About SAFLII
Databases
Search
Terms of Use
RSS Feeds
South Africa: Western Cape High Court, Cape Town
SAFLII
>>
Databases
>>
South Africa: Western Cape High Court, Cape Town
>>
2010
>>
[2010] ZAWCHC 602
|
|
L.G.V v J.H.V (born F) (6246/2008) [2010] ZAWCHC 602 (6 December 2010)
IN THE HIGH COURT OF SOUTH
AFRICA
(WESTERN CAPE HIGH COURT,
CAPE TOWN)
Case No: 6246/2008
In the matter between:
L G V
…..........................................................................................................................................
Plaintiff
and
J H V (born F)
…......................................................................................................................
Defendant
JUDGMENT DELIVERED ON 6
DECEMBER 2010
ALLIE, J
[1] This matter came before me as
the determination of separate issues of law and/or fact in terms of
Rule 33
(4).
The
issues to be so decided are set out in the court order granted on 26
March 2010 as follows:
1.1. whether the agreement annexed
to the defendant's counterclaim marked "X" which provides
inter alia,
for
the exclusion from the calculation of the accrual of the defendant's
estate, certain immovable property, is void and unenforceable;
1.2. whether the plaintiff donated to the defendant,
the properties so excluded, whether such donation is evidenced by
the said
agreement and whether as a consequence of the donation, the
said properties are excluded from any accrual sharing.
[2] The trial in the divorce action was accordingly
stayed pending the determination of the issues in this matter.

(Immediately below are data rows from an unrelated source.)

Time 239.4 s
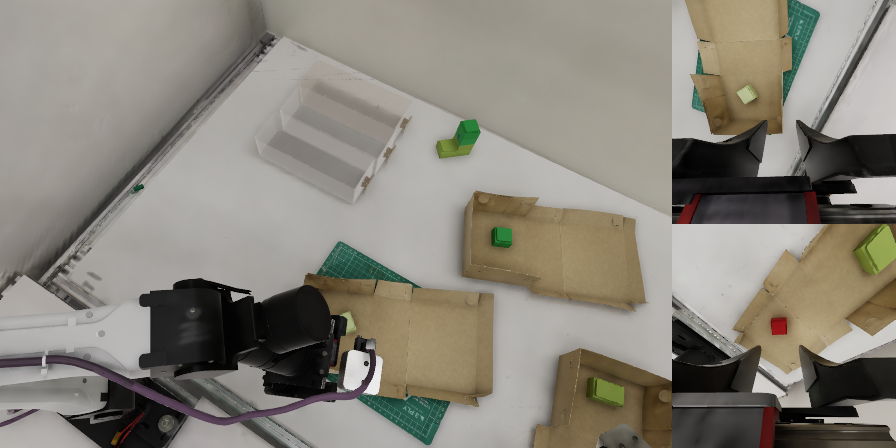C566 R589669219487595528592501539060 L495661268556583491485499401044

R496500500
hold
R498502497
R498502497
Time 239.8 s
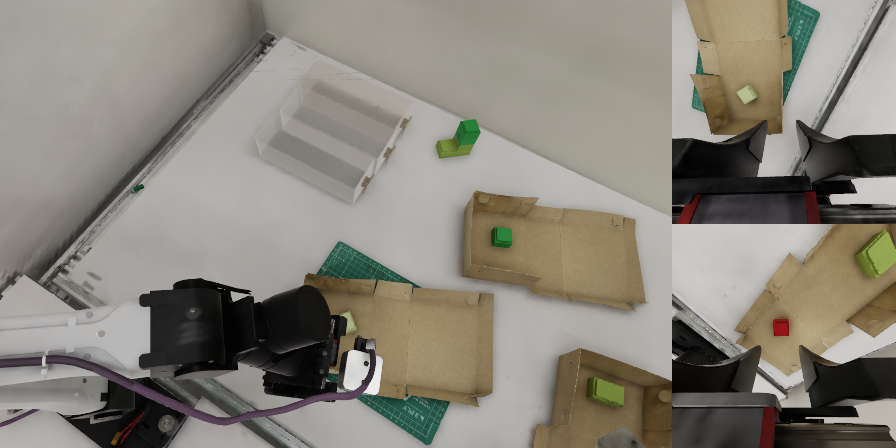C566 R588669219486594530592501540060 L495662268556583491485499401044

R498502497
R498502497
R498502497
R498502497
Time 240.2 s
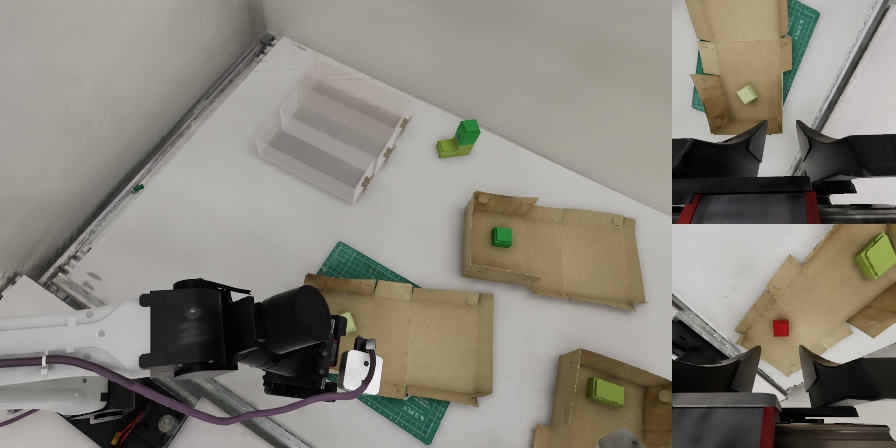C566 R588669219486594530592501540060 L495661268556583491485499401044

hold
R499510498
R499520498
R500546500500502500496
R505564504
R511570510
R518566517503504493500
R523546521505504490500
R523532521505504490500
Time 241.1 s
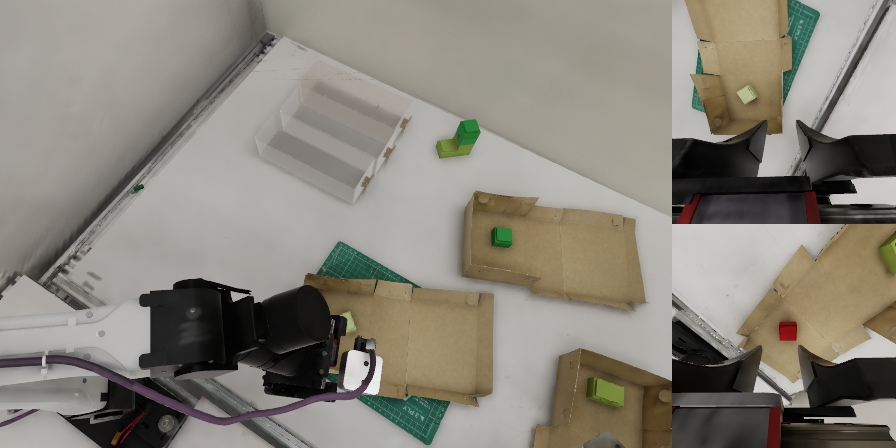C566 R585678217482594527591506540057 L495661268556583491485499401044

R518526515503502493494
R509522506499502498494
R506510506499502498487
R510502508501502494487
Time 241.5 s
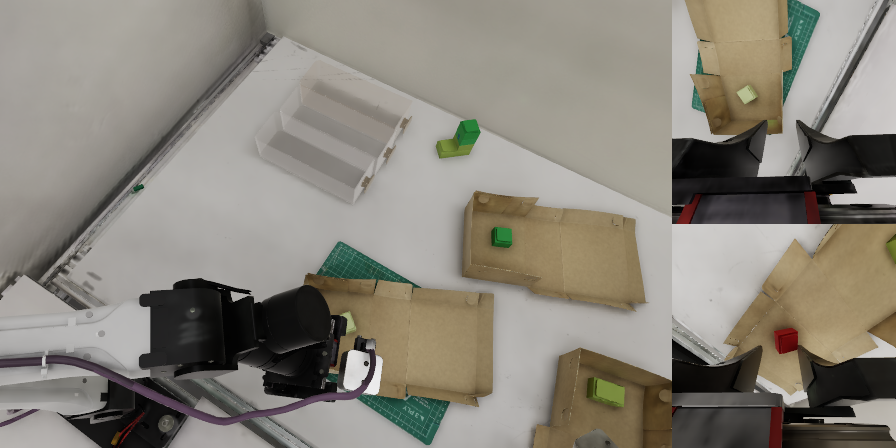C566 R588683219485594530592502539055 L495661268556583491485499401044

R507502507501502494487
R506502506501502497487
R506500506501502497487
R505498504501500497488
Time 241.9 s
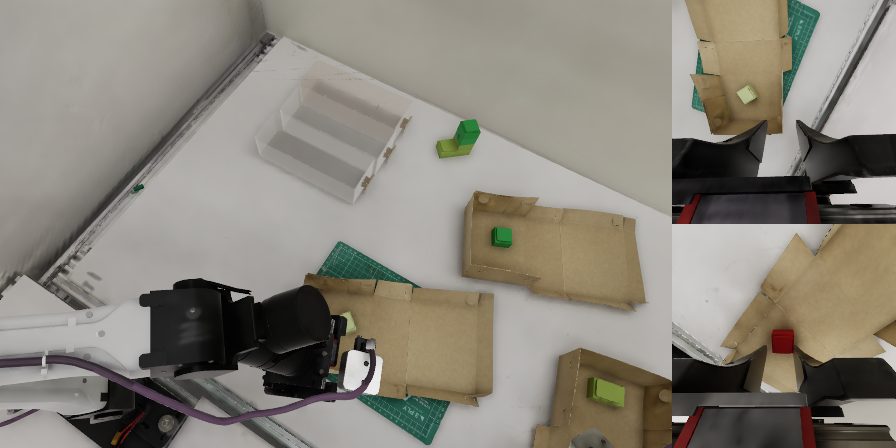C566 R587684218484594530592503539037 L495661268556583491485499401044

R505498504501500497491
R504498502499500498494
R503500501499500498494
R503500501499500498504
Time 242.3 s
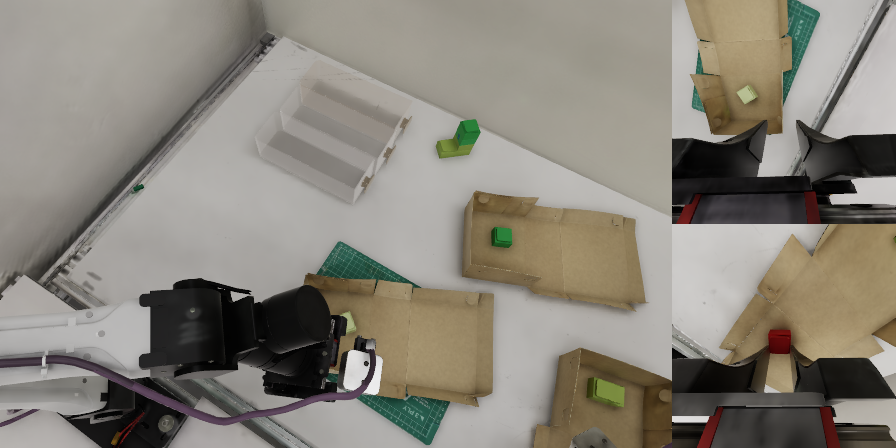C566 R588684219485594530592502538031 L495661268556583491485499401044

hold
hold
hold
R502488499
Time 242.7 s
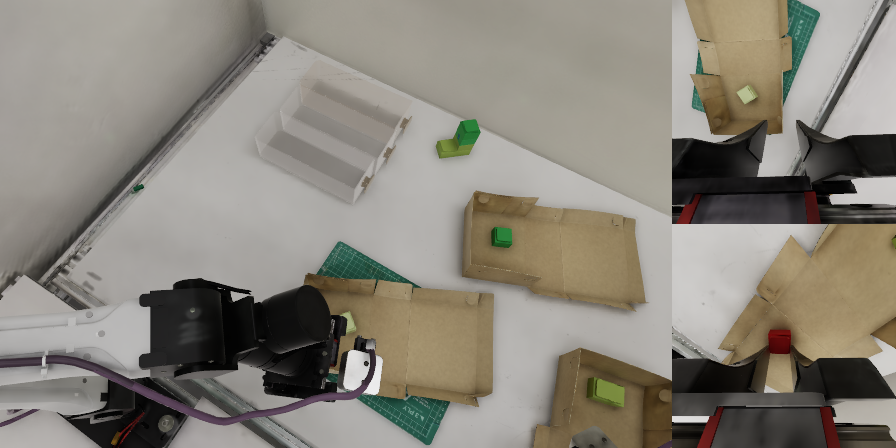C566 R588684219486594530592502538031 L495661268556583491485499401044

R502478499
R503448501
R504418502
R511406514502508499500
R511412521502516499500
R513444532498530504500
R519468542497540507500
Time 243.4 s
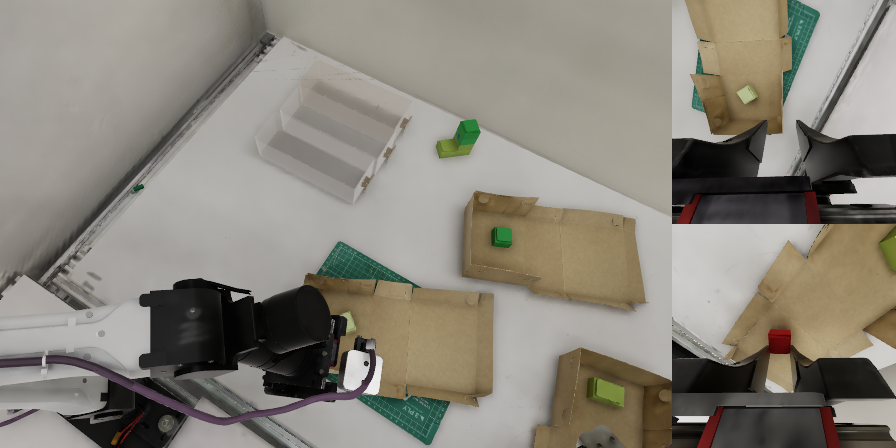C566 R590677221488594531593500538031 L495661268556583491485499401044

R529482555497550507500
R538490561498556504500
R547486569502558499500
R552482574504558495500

[3] The court order provides that for the purposes of
determining the issues, the parties record that the following facts
are common
cause:
3.1. the parties , on or about 26 August 2007, entered
into the written agreement which is annexure "X" to the
defendant's
counterclaim;
3.2. the properties are presently registered in the
name of the defendant;
3.3. at the time of concluding the agreement the
defendant was the registered owner of Erf 285 Portion of Witpoort
Farm JR285, Pinto
Place, Beaulieu, Kyalami, Midrand ("the
Beaulieu property");
3.4. at the time of concluding the agreement the
Beaulieu property was unencumbered;
3.5. at the time of concluding the agreement the
defendant made an offer to purchase Erf 1696, Witkoppen, Fourways
("the Fourways
property) which was subsequently accepted;
3.6. registration of transfer of the Fourways property
was effected thereafter.
[4] The parties are married to each other out of
community of property by virtue of an order of the then
Witwatersrand Local Division
of the High Court which authorised the
postnuptial registration of a Notarial Contract in terms of
Section
21(1)
of the
Matrimonial Property Act 88 of 1984
. The contract was
registered postnuptially on 16 November 2001. The parties were
married on 3 June 1996. The post-nuptial contract
provided that
there shall be no community of property and profit and loss that the
accrual system shall apply and that the nett
value of their
respective estates at the commencement of their marriage was nil.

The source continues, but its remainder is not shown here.